Verse > Anthologies > William McCarty, ed. > The American National Song Book
William McCarty, comp.  The American National Song Book.  1842.
Elegy: ‘Through these drear walls, where fiends horrific reign’
On the death of Lieutenant James Decatur, who fell August 3d, 1804, in an action with the Tripolitan gun-boats

THROUGH these drear walls, where fiends horrific reign,
Chill the faint heart, and rend the frantic brain—
Where, void of friends, of pleasure, food, or rest,
The vulture slavery preys upon the breast—
From yon thick squadron, whence we hope to hear        5
The voice of freedom charm the captive’s ear,
Sounds the sad tale—Decatur’s name deplore,
For that young hopeful hero breathes no more!
He left, to free us from barbarian chains,
His country’s blooming groves and peaceful plains:        10
Forever sacred be those arms he wore,
The cause that moved him, and the bark that bore.

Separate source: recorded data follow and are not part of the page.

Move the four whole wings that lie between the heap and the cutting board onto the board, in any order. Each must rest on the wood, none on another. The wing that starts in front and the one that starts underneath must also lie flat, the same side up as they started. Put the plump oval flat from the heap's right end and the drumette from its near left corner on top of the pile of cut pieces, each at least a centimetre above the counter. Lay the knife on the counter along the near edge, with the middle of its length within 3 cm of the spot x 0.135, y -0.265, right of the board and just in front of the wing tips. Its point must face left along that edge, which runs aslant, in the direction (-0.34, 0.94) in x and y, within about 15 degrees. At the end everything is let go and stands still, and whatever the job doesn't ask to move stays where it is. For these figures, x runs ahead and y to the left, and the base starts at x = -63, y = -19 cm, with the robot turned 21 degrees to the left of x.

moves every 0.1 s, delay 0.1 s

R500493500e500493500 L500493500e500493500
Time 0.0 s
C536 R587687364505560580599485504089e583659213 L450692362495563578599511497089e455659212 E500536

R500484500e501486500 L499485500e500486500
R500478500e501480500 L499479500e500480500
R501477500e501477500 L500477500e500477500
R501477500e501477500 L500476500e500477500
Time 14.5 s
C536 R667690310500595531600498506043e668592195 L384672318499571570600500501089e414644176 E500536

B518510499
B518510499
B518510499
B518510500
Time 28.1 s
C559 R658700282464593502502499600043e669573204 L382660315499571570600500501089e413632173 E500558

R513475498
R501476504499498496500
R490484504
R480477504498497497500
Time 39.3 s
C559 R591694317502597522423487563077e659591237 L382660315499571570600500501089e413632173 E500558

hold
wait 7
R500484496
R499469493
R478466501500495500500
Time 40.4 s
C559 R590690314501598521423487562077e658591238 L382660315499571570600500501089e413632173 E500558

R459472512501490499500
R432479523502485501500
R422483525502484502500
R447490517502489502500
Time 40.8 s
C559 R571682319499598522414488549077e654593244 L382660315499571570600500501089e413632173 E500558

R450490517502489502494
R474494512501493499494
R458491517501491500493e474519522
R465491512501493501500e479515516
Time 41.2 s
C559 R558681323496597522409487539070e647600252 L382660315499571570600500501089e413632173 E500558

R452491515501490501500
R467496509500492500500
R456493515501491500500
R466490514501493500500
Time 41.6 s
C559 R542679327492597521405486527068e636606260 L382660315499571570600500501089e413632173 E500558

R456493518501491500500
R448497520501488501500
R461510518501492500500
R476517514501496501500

’Twas Heaven’s own cause—’twas Freedom’s injured name,
The love of country, and the voice of fame
Call’d forth his active martial skill, to go        15
Scour the wide deep, and scourge the tyrant foe:
Dauntless he fights, where dying groans resound,
And thundering carnage roars tremendous round,
Till Heaven beheld him with propitious eyes,
And snatch’d his kindred spirit to the skies.        20
  When from the Turks his mangled form they bore,
With glory cover’d—bathed in streaming gore,
Bewailing friends his ghastly wounds survey’d,
Which bade defiance to all human aid.
When life stood trembling, lingering in its flight,        25
And heaven’s bless’d visions dawn’d upon his sight,
The radiant shades of heroes hovering round,
Midst harps of angels, with reviving sound,
Soothed the last pangs of his undaunted breast,
And wing’d him, convoy’d, to eternal rest.        30
  Could Worth have rescued, or could Virtue save
Her heaven-born votaries from the destined grave—
Could sacred Friendship’s hallow’d prayers bestow
The gift of immortality below—
Could thousands’ sighs and tears, that ceaseless roll,        35
Call from the shores of bliss the angelic soul—
(Though the bold wish be impious deemed, and vain)
Death ne’er had reach’d him—or, he’d live again.
  But fate’s decrees, irrevocably just,
Doom’d his frail body to the mingling dust;        40
In yon cold deep it finds unwaked repose,
Far from the embrace of friends, or reach of foes,
Till the last trumpet’s loud eternal roar
Call forth its millions from the sea and shore:
Nor, till the final blast and awful day,        45
Shall that brave soul reanimate its clay.